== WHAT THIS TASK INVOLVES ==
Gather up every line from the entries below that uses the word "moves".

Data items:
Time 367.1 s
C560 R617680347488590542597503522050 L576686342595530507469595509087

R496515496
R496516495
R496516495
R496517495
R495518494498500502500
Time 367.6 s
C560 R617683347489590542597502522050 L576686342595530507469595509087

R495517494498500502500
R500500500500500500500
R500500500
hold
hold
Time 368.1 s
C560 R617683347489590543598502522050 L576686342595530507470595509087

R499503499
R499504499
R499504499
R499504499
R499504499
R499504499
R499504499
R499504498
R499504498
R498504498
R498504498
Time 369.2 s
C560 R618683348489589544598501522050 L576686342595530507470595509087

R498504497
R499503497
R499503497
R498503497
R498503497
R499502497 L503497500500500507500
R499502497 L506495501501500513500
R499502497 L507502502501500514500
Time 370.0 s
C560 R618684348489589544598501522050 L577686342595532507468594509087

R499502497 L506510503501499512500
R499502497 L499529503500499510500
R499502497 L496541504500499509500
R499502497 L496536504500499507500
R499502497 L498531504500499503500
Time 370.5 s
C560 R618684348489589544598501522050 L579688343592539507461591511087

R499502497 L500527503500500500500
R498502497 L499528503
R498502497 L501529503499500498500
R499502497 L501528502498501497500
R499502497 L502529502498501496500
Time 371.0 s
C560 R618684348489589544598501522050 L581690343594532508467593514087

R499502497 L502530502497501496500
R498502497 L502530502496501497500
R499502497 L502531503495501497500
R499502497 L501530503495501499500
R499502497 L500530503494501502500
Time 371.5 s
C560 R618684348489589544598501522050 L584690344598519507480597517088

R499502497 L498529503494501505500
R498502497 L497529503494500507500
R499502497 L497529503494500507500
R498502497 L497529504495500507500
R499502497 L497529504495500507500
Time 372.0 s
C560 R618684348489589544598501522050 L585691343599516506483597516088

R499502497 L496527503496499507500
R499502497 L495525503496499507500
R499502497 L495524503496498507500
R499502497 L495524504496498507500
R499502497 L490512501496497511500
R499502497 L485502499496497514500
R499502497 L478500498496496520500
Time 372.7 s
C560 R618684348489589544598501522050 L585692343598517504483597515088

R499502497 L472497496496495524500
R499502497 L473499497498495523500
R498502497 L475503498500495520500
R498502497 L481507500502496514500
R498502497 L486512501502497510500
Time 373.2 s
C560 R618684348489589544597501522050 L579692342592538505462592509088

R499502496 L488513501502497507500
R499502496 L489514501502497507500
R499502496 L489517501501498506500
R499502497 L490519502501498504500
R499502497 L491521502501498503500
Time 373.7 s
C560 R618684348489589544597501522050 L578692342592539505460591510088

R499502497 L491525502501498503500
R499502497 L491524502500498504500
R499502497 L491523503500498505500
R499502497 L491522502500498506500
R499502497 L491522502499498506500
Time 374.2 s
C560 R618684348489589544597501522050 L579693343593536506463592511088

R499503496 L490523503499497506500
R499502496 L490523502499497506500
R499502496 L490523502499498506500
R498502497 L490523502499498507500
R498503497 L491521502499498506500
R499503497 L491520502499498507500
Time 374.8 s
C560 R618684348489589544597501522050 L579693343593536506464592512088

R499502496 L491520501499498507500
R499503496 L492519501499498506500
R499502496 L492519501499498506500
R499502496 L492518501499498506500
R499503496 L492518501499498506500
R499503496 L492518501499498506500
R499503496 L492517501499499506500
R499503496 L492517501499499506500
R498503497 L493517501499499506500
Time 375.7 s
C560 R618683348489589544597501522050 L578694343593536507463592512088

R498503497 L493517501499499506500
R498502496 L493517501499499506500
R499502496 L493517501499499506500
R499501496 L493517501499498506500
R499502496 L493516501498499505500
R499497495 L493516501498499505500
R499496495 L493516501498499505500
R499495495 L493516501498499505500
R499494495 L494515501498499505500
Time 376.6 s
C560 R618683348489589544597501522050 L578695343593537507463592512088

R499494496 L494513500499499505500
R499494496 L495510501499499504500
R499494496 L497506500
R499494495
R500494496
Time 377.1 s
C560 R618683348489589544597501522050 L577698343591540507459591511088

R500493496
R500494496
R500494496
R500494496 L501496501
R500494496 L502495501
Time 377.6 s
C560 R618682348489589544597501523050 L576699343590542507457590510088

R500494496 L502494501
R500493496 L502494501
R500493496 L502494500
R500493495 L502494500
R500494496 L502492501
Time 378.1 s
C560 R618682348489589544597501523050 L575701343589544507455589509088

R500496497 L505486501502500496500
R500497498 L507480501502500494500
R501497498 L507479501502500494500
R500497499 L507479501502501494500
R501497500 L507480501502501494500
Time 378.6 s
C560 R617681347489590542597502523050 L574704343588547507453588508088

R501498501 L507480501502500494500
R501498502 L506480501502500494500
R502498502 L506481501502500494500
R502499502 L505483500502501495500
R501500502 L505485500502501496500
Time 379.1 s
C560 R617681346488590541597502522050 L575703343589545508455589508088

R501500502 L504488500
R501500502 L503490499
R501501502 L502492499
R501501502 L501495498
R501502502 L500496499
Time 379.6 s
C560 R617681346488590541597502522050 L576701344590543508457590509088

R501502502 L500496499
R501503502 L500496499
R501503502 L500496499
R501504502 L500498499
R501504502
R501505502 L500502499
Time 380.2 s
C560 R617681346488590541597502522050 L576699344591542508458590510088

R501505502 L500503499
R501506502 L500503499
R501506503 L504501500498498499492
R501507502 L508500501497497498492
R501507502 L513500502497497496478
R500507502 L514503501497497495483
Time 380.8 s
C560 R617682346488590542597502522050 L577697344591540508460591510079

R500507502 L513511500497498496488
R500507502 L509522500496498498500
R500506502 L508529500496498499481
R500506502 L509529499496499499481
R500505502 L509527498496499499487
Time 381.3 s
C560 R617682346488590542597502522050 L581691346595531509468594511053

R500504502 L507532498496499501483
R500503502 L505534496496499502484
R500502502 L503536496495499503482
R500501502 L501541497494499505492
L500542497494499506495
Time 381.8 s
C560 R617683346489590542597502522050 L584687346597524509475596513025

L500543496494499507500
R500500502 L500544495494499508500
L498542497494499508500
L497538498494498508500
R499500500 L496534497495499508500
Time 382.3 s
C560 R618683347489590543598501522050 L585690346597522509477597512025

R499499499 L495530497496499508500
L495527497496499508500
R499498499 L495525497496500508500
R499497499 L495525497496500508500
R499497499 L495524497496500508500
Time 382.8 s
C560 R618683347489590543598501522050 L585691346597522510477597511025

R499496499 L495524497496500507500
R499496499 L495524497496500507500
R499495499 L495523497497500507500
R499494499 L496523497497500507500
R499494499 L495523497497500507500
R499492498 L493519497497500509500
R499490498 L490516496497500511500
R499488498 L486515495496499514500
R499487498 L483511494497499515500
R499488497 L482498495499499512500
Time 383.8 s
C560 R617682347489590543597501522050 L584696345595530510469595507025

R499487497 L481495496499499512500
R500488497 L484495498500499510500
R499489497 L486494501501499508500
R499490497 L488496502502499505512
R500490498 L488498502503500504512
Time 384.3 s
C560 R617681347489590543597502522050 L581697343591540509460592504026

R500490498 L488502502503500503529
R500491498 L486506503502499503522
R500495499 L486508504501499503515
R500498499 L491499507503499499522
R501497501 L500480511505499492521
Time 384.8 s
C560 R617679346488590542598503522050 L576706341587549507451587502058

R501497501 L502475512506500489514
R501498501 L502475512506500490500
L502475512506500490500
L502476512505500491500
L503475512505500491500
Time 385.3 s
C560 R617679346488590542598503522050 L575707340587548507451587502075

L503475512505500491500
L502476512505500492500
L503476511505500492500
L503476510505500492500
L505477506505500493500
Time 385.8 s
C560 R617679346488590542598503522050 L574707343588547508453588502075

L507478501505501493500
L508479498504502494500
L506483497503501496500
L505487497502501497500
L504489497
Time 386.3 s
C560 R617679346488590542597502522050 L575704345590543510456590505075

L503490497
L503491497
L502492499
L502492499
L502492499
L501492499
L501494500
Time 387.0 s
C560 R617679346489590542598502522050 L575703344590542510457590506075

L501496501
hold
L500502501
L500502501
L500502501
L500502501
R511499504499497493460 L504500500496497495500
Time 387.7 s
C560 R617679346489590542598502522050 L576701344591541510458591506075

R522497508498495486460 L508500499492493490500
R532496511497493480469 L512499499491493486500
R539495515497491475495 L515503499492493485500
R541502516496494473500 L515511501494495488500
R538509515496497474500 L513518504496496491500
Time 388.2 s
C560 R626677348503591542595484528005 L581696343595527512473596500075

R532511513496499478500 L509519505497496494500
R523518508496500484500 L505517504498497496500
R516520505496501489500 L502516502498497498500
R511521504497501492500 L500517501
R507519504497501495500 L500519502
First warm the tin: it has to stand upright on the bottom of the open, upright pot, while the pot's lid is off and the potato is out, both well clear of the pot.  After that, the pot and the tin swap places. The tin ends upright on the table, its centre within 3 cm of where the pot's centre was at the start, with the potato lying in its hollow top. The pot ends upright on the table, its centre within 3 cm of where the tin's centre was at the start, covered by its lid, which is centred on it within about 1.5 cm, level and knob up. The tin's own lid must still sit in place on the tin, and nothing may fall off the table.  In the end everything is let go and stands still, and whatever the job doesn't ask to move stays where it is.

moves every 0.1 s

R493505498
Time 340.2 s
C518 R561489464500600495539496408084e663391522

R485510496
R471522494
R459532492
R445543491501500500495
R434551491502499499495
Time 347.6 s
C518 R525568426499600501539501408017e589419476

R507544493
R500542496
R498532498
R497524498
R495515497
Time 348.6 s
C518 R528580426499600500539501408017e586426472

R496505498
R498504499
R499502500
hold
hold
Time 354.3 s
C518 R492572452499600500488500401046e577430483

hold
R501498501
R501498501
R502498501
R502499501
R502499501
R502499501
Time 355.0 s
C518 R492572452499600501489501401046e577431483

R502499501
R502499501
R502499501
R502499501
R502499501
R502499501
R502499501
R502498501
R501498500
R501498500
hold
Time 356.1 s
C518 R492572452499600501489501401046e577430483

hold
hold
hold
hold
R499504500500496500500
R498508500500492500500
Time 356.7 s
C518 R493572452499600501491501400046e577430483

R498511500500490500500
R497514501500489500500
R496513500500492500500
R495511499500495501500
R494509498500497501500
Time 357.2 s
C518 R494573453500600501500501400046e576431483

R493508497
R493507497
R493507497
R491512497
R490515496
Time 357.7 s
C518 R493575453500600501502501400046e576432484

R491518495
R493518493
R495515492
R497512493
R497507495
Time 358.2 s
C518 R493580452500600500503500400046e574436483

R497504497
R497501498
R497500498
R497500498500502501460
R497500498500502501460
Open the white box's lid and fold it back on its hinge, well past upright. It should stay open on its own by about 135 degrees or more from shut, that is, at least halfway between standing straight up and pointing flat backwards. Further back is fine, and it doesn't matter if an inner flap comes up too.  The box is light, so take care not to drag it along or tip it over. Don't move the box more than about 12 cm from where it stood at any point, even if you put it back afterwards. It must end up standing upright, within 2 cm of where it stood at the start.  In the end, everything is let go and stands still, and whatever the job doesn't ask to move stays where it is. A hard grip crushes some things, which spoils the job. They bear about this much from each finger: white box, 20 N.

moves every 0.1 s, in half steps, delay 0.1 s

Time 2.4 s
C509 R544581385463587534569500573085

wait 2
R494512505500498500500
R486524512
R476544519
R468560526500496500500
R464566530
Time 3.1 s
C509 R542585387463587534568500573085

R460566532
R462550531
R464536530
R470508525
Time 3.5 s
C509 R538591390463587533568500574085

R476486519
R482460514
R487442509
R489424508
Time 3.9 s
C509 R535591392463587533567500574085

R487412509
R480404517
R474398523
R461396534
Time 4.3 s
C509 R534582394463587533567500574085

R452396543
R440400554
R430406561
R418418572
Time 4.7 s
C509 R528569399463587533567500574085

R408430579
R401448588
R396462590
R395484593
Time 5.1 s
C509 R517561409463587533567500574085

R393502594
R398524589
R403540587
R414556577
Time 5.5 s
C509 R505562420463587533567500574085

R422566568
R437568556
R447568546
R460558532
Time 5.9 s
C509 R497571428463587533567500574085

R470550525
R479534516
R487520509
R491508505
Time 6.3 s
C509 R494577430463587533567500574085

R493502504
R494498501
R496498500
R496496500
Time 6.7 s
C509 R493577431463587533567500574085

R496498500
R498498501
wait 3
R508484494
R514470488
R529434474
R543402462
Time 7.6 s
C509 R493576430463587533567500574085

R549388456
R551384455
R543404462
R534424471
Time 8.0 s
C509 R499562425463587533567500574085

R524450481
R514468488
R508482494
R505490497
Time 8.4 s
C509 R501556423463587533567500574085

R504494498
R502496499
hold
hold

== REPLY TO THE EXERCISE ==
moves every 0.1 s
moves every 0.1 s, in half steps, delay 0.1 s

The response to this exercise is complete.